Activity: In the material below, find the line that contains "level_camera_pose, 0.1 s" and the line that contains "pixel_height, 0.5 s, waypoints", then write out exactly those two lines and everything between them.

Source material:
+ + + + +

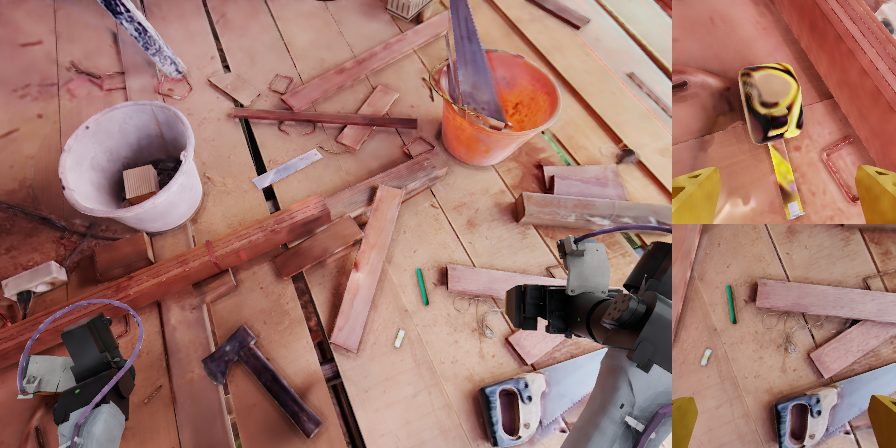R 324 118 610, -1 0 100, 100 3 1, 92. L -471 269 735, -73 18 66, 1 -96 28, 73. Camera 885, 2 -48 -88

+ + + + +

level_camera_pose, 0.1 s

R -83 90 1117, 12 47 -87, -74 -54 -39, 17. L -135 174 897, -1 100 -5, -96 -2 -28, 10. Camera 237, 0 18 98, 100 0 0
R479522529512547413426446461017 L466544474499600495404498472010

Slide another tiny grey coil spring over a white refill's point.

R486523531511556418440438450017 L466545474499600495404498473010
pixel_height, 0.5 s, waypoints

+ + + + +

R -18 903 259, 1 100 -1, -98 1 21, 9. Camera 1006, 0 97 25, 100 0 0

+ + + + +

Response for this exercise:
level_camera_pose, 0.1 s

R -83 90 1117, 12 47 -87, -74 -54 -39, 17. L -135 174 897, -1 100 -5, -96 -2 -28, 10. Camera 237, 0 18 98, 100 0 0
R479522529512547413426446461017 L466544474499600495404498472010

Slide another tiny grey coil spring over a white refill's point.

R486523531511556418440438450017 L466545474499600495404498473010
pixel_height, 0.5 s, waypoints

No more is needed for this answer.